> Imagine the EU made a law requiring every country in the world follow their building codes whenever an EU citizen enters one of their buildings
You are reaching. I give you a better example: it does not matter where a building part is being produced, if it ends up in a building in Europe it needs to be up to the local building codes and to the regulations of the single market.
You think I am reaching, but the GDPR does act this way.
Lets say your visiting the USA as an EU citizen and you get a pizza delivery from a local small pizza shop. They put your name and delivery address in their computer in an MS Access database that makes stickers, emails the delivery guy's gmail account and a person delivers a pizza to you.
They have no idea your an EU citizen and they just put enough information into their computer that would violate the GDPR. They have no real way to comply unless they retrofit their computer system to some vendor that is GDPR compliant, if it even exists. Just deleting your info from the msaccess db and asking the delivery guy to delete their emails isn't enough for the GDPR. And a computer system retrofit for most business might as well be like asking them to retrofit their building as far as costs go.
The end effect might be just outright banning all EU citizens from doing business with various places, because it's just not worth the hassle.
'Sorry you cant stay at our hotel, we are not GDPR compliant'
'Sorry we won't deliver to you, we are not GDPR compliant'
'Sorry you can't enroll in our classes, we are not GDPR compliant'
'Sorry we won't treat you at this hospital, we are not GDPR compliant'
'Sorry you can't get a bank account with us, we are not GDPR compliant' (Like a lot of EU banks with US citizens with FATCA)
You clearly don't know what you are talking about.
Article 3 clearly states that it applies to
> the offering of goods or services, irrespective of whether a payment of the data subject is required, to such data subjects in the Union; or
> the monitoring of their behaviour as far as their behaviour takes place within the Union.
It does not apply EU citizens while traveling outside of the EU. It applies when you are monitoring or offering goods or services to someone in the EU.
> Lets say your visiting the USA as an EU citizen and you get a pizza delivery from a local small pizza shop
If that pizza store has no relation to the EU then there is no legal ground by which the GDPR could become relevant. There is no treaty which would establish some sory of leverage here.
//EDIT: which btw is unlike FATCA for which there actually are bilateral agreements.
You don't need a treaty to enforce the law, you just need a pizza shop owner who likes to vacation in europe sometimes. You carry out the default judgement if they ever arrive in the EU. The GDPR explicitly has a very global scope because it is targeting companies in and out of the EU.
I wouldn't really have much of a problem with the GDPR if it had some small business and non-eu business exceptions. It doesn't and regulators saying 'trust us we wont prosecute the easy to prosecute!' makes most businesses uneasy.
It doesn't and regulators saying 'trust us we wont prosecute the easy to prosecute!' makes most businesses uneasy.
Indeed.
Let's not forget that the EU and national governments have form when it comes to this sort of thing.

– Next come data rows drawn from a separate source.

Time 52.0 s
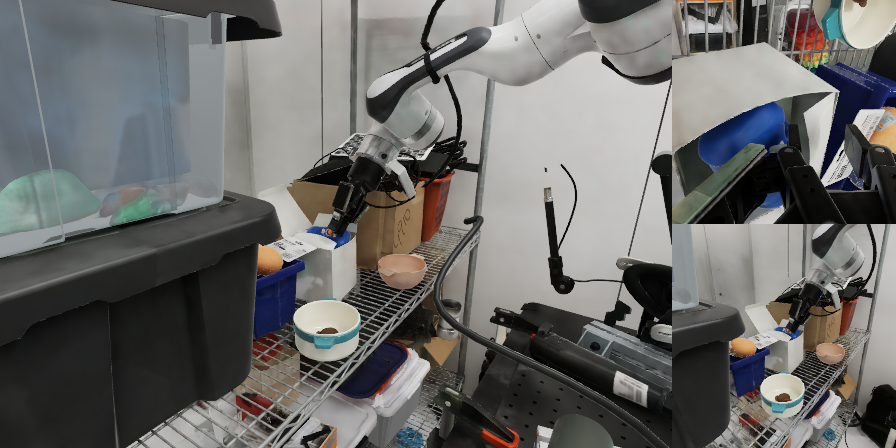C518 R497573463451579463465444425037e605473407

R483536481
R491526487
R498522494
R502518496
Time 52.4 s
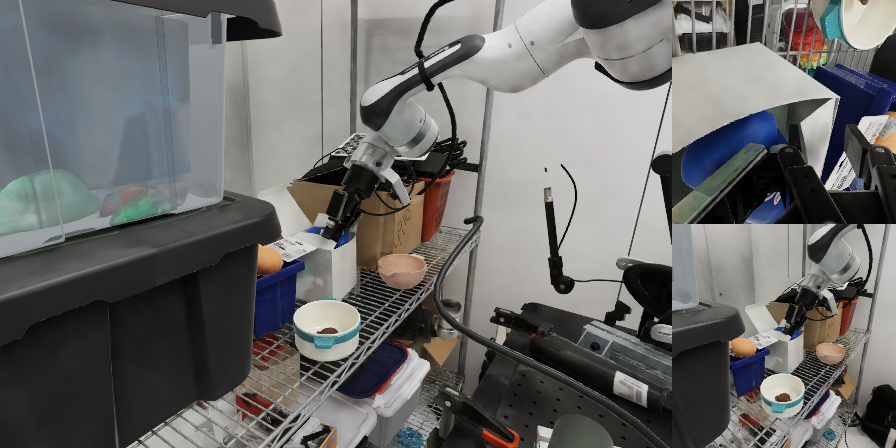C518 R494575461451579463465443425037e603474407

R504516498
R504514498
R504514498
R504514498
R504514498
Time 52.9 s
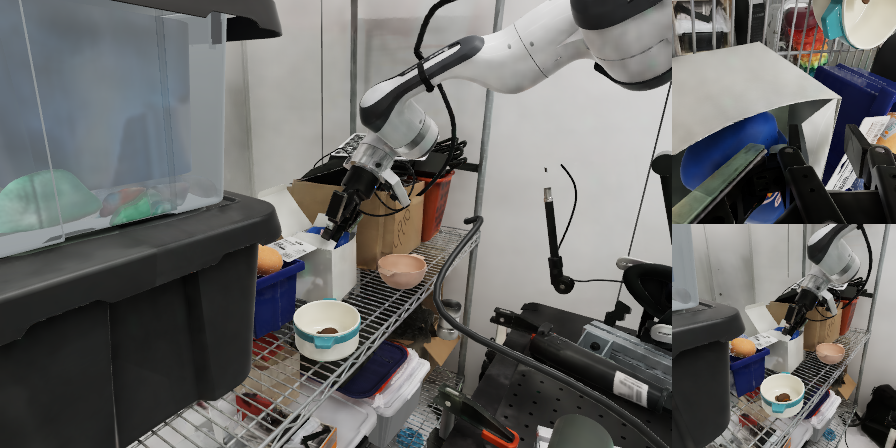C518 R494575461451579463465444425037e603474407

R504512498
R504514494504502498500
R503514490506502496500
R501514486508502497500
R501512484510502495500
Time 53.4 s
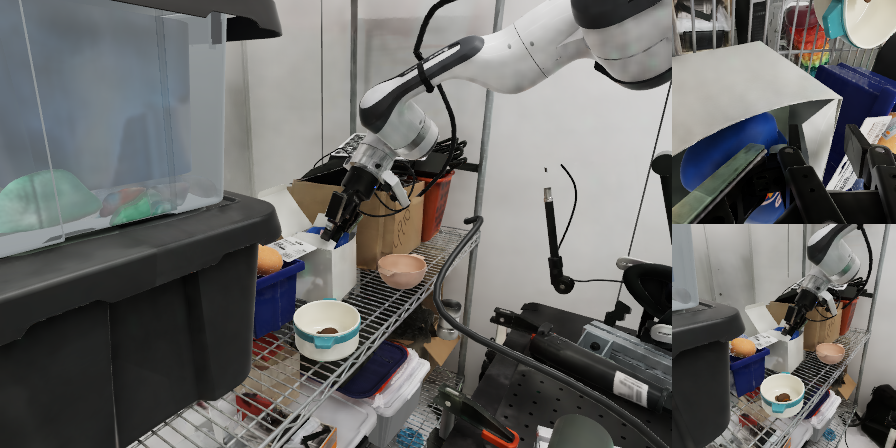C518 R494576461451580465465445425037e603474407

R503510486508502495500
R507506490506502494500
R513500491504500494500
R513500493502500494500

The new EU VAT rules on digital sales a few years back were similarly overweight, and they really did result in a lot of microbusinesses either literally shutting down or just plain breaking the law.
A lot of slightly larger ones, my own included, went to considerable lengths to update systems to comply, but with hindsight would have simply declined custom from any (other) EU nation instead because the overheads were and continue to be excessive.
Those same rules really did also result in national tax authorities abusing their new-found powers to go after businesses in other countries within the EU, sometimes through their own incompetence rather than any legitimate grievance, resulting in some very scary threats being received by other small businesses.
It's tough to give much credit to arguments about regulators exhibiting common sense and moderation when the evidence of previous sweeping EU rule changes suggests we shouldn't count on that.
The law itself does not even put itself into scope. You either need a treaty (Article 3, paragraph 3) or the data subject or processing is in the union.
How is that different from say Dimitry Sklyarov, a Russian who broke a US law while living in Russia, who later goes to the US for a convention and gets arrested and thrown in jail?
That's how it should be. Sadly the EU is taking a very different approach of trying to set laws for the whole world based on very unclear (and definitely unprecedented) requirements. It's true that they will have no jurisdiction over the pizza guy - just until he comes to the EU or to an allied country. Another comment talks about how it's very likely that GDPR will be a requirement of trade deals.
Even then not. The territorial scope in Article 3 of the GDPR is not that far reaching. It applies to processors with establishment in the EU, non union data processors who perform a service to data subjects in the union or the case of the pizza guy:
> 3. This Regulation applies to the processing of personal data by a controller not established in the Union, but in a place where Member State law applies by virtue of public international law.
So unless there is a treaty that puts GDPR into scope, the pizza guy is fine.
You are reaching. I give you a better example: it does not matter where a building part is being produced, if it ends up in a building in Europe it needs to be up to the local building codes and to the regulations of the single market.